II. How to Register a U.S. Company Required Documents Key Pitfalls to Avoid
1. Company Name
The proposed name must be verified for uniqueness via the Secretary of State’s website in your chosen state. It must include a legally mandated suffix such as “LLC” or “Inc.” Use of regulated terms-e.g., “Bank,” “Insurance”-is prohibited unless accompanied by a specific regulatory license.
2. Registered Agent
A registered agent must be an individual or entity with a physical street address in the U.S. P.O. Boxes and virtual office email addresses are not permitted. If your registered agent becomes unreachable and fails to accept legal service of process, your company may face penalties-or even administrative dissolution.
3. Organizational Documents (Articles of Organization Articles of Incorporation)
In Wyoming, only basic information (company name, registered agent, management structure) must be filed; member details need not be disclosed. In contrast, Delaware requires a statement of corporate purpose (e.g., “any lawful business”), though some banks may use this generic language to question the legitimacy or substance of your business activities.
4. Beneficial Ownership Information (BOI) Reporting (FinCEN)
Effective January 1, 2025, all U.S. companies must submit beneficial ownership information to FinCEN. A “beneficial owner” is defined as any individual who directly or indirectly holds ≥25% of the equity interest-or exercises substantial control over major operational decisions. Foreign individuals must provide a scanned copy of their passport, residential address, and a U.S. tax identification number (e.g., ITIN). Applicants without an ITIN may leave that field blank, but must include a written explanation.
III. How Much Does It Cost to Register a U.S. Company? A 2025 Fee Breakdown (Based on Actual Market Rates)
• State Filing Fees
- Wyoming $100 (one-time)
- Delaware $90 (LLC filing fee) + $300/year (franchise tax)

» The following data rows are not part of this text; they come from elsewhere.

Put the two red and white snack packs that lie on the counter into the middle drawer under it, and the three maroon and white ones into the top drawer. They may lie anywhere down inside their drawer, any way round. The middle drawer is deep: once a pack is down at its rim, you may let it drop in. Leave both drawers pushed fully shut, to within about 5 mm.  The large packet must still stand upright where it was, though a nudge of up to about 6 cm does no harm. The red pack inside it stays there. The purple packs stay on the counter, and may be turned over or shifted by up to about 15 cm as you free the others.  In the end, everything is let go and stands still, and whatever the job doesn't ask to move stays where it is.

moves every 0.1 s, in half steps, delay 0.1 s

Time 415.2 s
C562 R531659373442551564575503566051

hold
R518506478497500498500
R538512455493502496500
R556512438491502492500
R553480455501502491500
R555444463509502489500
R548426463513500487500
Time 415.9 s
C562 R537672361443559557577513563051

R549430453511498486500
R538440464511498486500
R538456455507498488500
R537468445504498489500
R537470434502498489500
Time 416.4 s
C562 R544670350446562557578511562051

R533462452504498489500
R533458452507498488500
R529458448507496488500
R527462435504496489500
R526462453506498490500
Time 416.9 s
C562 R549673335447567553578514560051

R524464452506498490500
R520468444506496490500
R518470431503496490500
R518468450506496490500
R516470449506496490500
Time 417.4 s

- New Mexico $50 (one-time; no annual fee)
• Annual Registered Agent Fee
- $100-$350/year (basic service in Wyoming or New Mexico);
- $250+/year (typical in Delaware)
• EIN Application Assistance
- Free (self-filing is available at no cost);
- Intermediary services charge $80-$200 (includes SS-4 preparation and direct IRS communication)
• BOI Reporting Service
- FinCEN’s official portal is free to use;
- Most agents bundle BOI filing for $120-$280 (includes data verification, error correction, and official filing confirmation)
• Additional Costs for Business Banking
- Some digital banks (e.g., Mercury, Brex) waive monthly fees but require a U.S. phone number and video-based identity verification.
- Traditional banks (e.g., Chase, Bank of America) typically decline applications from individuals lacking an SSN or ITIN. Many impose a minimum initial deposit requirement of $5,000-$10,000 to open an account.
The above outlines the critical procedural milestones, documentation requirements, and cost structure involved in registering a U.S. company as of 2025. We hope this guide proves helpful to you.